In the event, the water solution worked, and there was no great disaster. Some churns of milk had to be poured away and sheep glowed for a few years, but all in all it was a lucky escape. But it was also a disastrous PR blow, and it meant that nuclear energy would never be trusted or embraced in Britain as it was in France.


I have to say I haven’t trusted the nuclear industry one bit since I read an article in
The New Yorker
some years ago about the giant Hanford facility in Washington State. Hanford may be the single most irresponsible achievement of modern man. Between 1943 and 1980, Hanford released 6.3 trillion liters of liquid waste containing strontium, plutonium, cesium, and sixty-three other dangerously toxic substances into the groundwater of the Columbia River basin. Sometimes these releases were careless and accidental, but more often they were intentional. The Hanford engineers did this and then lied about it. They insisted that the Columbia River water was wholesome and clean, and cited tests on salmon as an example of how safe it was, arguing that a person would have to eat one hundred pounds of salmon at a single sitting to ingest enough radiation just to reach detectable levels. What they knew but didn’t say was that salmon don’t eat when they are in the Columbia River. They come there only to spawn, and salmon don’t eat when spawning, and in any case are not there long enough to absorb significant quantities of radiation. However, as the scientists well knew but failed to say, other types of aquatic life—crustacea, plankton, algae, and all the permanent fish—had concentrations of radioactivity that were on average one hundred thousand times greater than natural levels. What a lovely bunch of people.

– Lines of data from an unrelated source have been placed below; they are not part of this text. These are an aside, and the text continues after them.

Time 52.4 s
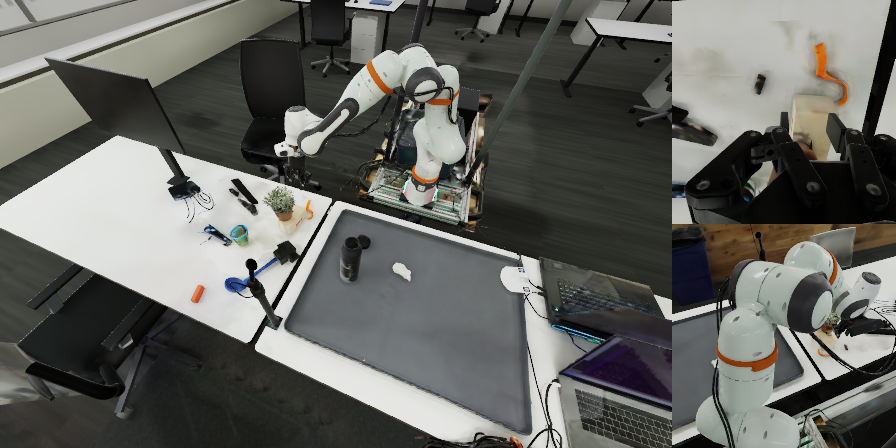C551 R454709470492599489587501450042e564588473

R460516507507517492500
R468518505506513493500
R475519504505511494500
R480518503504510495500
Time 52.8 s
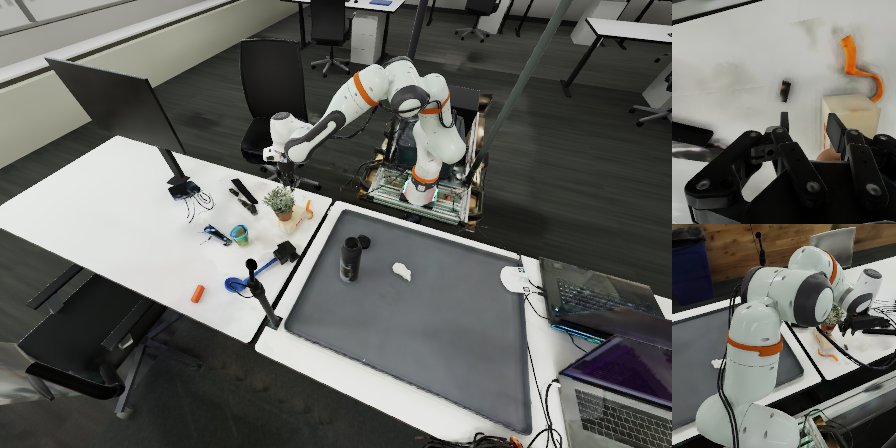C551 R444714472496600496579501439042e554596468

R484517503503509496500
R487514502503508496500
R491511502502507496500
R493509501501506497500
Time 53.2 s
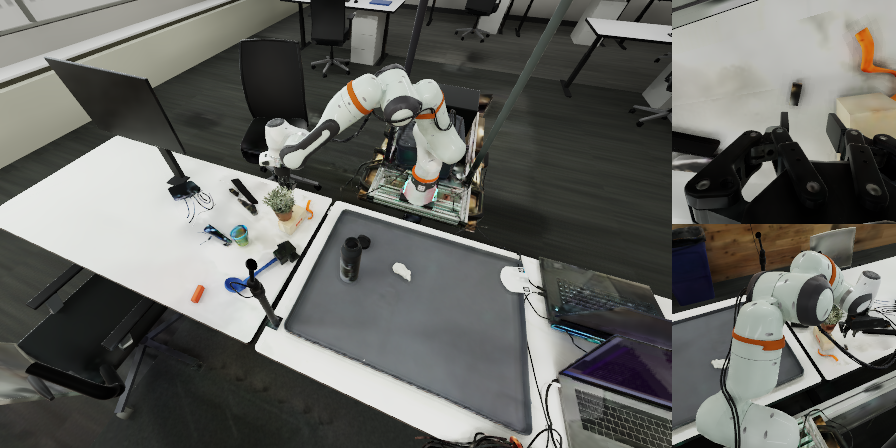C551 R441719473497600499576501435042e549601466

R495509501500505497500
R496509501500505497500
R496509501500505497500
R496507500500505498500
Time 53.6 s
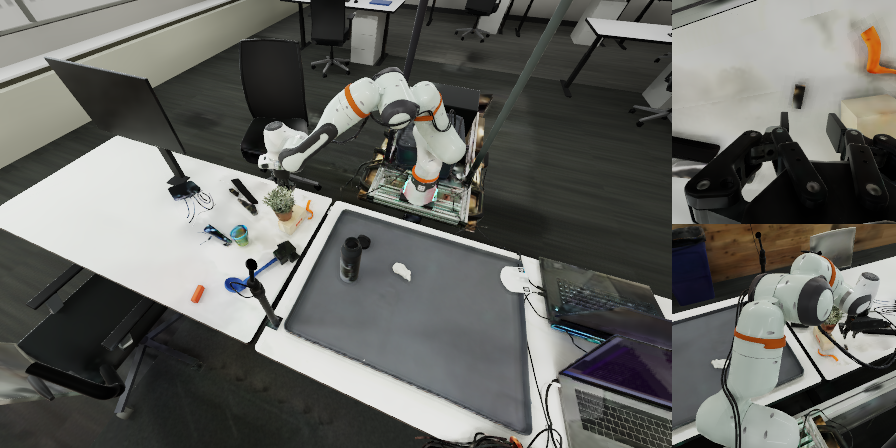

I read all this in pained astonishment—I honestly didn’t know that Americans could be so deceitful to other Americans—and hoped the British example would be better. In fact, no. British nuclear authorities were perhaps less callous but no less hypocritical. In 1972, Britain joined the other nuclear powers of the world in signing up to something called the London Convention, which prohibited the dumping of high-level radioactive wastes at sea from ships. But the agreement didn’t mention pipelines, so Britain built one and pumped unknown tons of dangerous wastes straight into the Irish Sea without any idea, or evident concern, as to the consequences. By the late 1980s, according to Jacob D. Hamblin, an environmental scientist at Oregon State University, the people at Sellafield had exposed the whole of Europe to more radiation than “the combined levels of exposure from…all other nuclear sites, weapons testing, the Chernobyl accident, and packaged solid wastes,” all while claiming to be a virtuous adherent of the London agreement.

There is still a lot of other toxic stuff at Sellafield, including the world’s largest stockpile of plutonium (28 tons of it), but nobody knows exactly what is lying around the place because record keeping was so poor. According to the
Observer
newspaper, Building B30 at Sellafield is the most hazardous building in Europe. The building next door is the second most hazardous. Both are filled with slowly decaying fuel rods and old, contaminated hunks of metal and machinery.